This section briefly describes the main concepts and terms used in the application. Understanding these will make the process of learning the process flow much easier.
C3 Integrity is a flexible tool to allow users to load a variety of data into a system from a variety of sources. Data is uploaded into data sets by users who are members of access groups. The upload is done by using a pre-defined file format. Data sets are made up of attributes which may be subject to business rules called validations. A validation might be simple like a data type, or it might be a reference data set (a set of values to pick from). If an attribute has this type of validation set up, it may also be a qualifier which means that certain users can only input a subset of data that has a particular characteristic.
A data set is exactly that, a set of data which is the destination for rows of new data that users need to upload. Each data set corresponds to a table in the staging database, and also to one or more file formats that can upload to it. Some data sets simply store a number of reference values for other data sets; these are called reference data sets. Data sets consist of one or more data set attributes.
Data set attribute
A data set is comprised of one or more attributes. These correspond to columns in the upload file. Each attribute can hold different types of information and may be subject to business rules called attribute validations.
An attribute validation is a way of making sure that data uploaded to that attribute conforms to certain rules. A simple validation would be ‘date’, or ‘integer’. You could also set up a validation which limited the acceptable values for an attribute, for example ‘Country’ could have a validation set up such that only the values ‘Australia’, ‘UK’ and ‘USA’ were acceptable. These values would be stored in their own data set, referred to as a reference data set.
Reference data set
A reference data set is a normal data set, except that it is only used as a list of reference values for another data set. For example, a ‘countries’ data set could just be populated by ‘Australia’, ‘UK’ and ‘USA’. This data set could then be used by an attribute validation on another data set (e.g. ‘employee details’), and also as a qualifier to limit users to only uploading data for certain countries. Reference data sets could also be used to substitute values, e.g.: if an upload was performed that contained the value ‘AUS’, the reference data set could provide the ‘lookup’ to populate the data set with ‘Australia’ instead.

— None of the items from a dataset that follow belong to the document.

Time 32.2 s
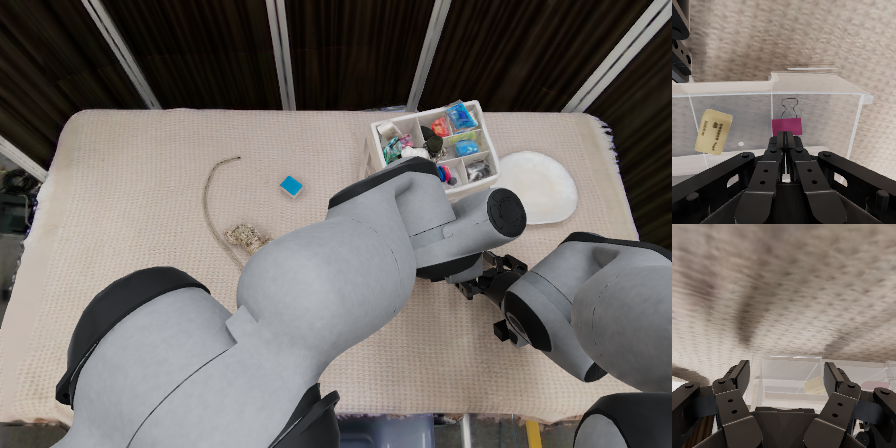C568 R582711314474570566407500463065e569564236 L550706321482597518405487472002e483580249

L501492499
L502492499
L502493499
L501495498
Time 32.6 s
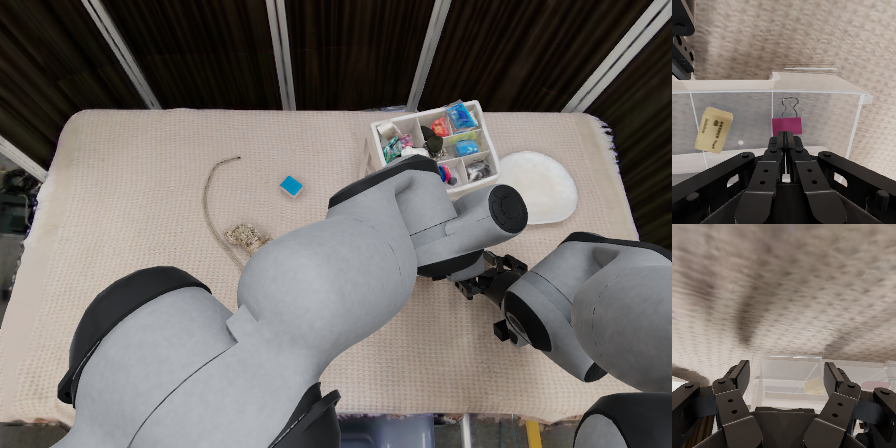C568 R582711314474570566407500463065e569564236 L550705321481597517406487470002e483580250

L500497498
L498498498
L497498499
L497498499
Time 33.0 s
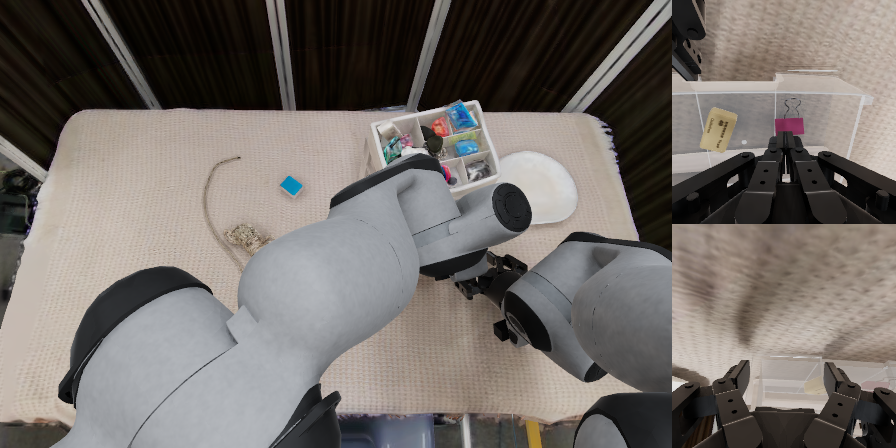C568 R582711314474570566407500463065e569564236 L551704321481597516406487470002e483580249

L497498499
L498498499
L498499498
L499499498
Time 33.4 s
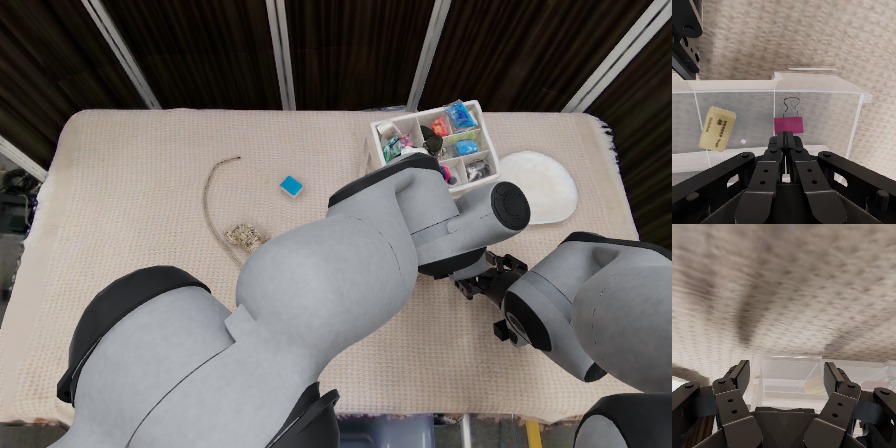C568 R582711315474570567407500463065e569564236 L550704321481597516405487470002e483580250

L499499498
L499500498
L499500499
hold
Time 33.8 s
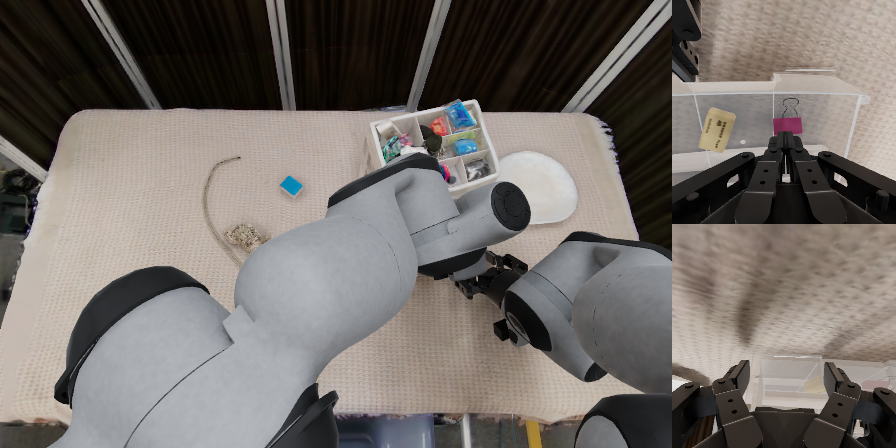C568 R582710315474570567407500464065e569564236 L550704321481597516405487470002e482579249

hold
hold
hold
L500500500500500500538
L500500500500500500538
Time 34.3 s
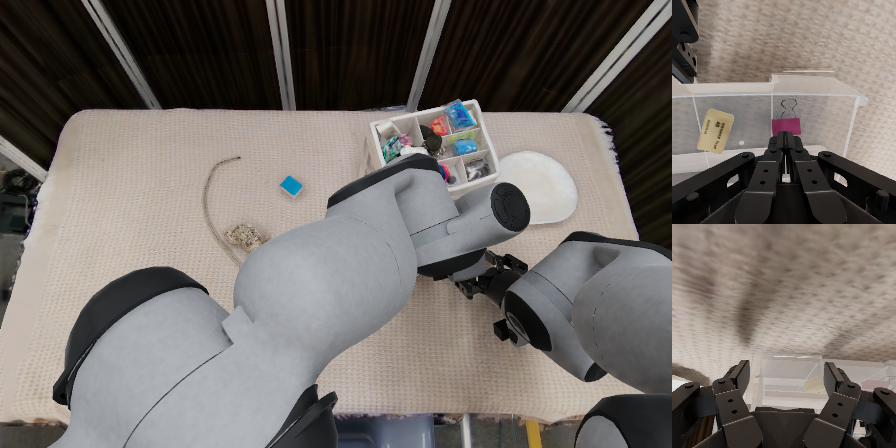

A file format is a pre-defined definition of how a file (e.g. a CSV file) can be uploaded into a particular data set. It includes a definition of how the file is set up (e.g.: how many header rows there are) and mappings between columns in the file and attributes in the data set.
All actions in Integrity are recorded in an audit trail against a logged-in user. A user is identified by their name and email address, and must authenticate using a password or their organisational directory service (such as LDAP).
Authorisation to upload to data sets is granted through membership of an access group. An access group brings together a number of users who have the same level of access to one or more data sets and qualifiers. Access groups have rights to access particular data sets, to either ‘replace all’, ‘append and replace’ or both when they upload data to each data set. Access groups also have the rights to upload data according to qualifiers.
When uploading data, it is possible to allow certain users (as members of certain access groups) to be able to upload all data, or limit them to uploading just a subset of data, by applying a qualifier to an attribute. For example, if the attribute ‘Country’ had a qualifier, it would be possible to prevent users from uploading data unless they were updating data with the country value ‘Australia’.
Most users using C3 Integrity will be of the role ‘Data Uploader’ which means they will be uploading data into the staging database.
The Group Administrator role has slightly more responsibility than the Data Uploader role, but not as much responsibility as the Data Set Modeller role. Group Administrators manage user rights and access groups.
Data set modeller
The Data Set Modeller role has significantly more responsibility than the Data Uploader and Group Administrator roles. The Data Set Modeller performs various crucial tasks such as setting system preferences, reviewing existing data sets, creating new data sets, adding attributes to a data set, and setting up business rules. Performing these task requires a detailed understanding of the target database tables, SQL, business rules and organisational requirements.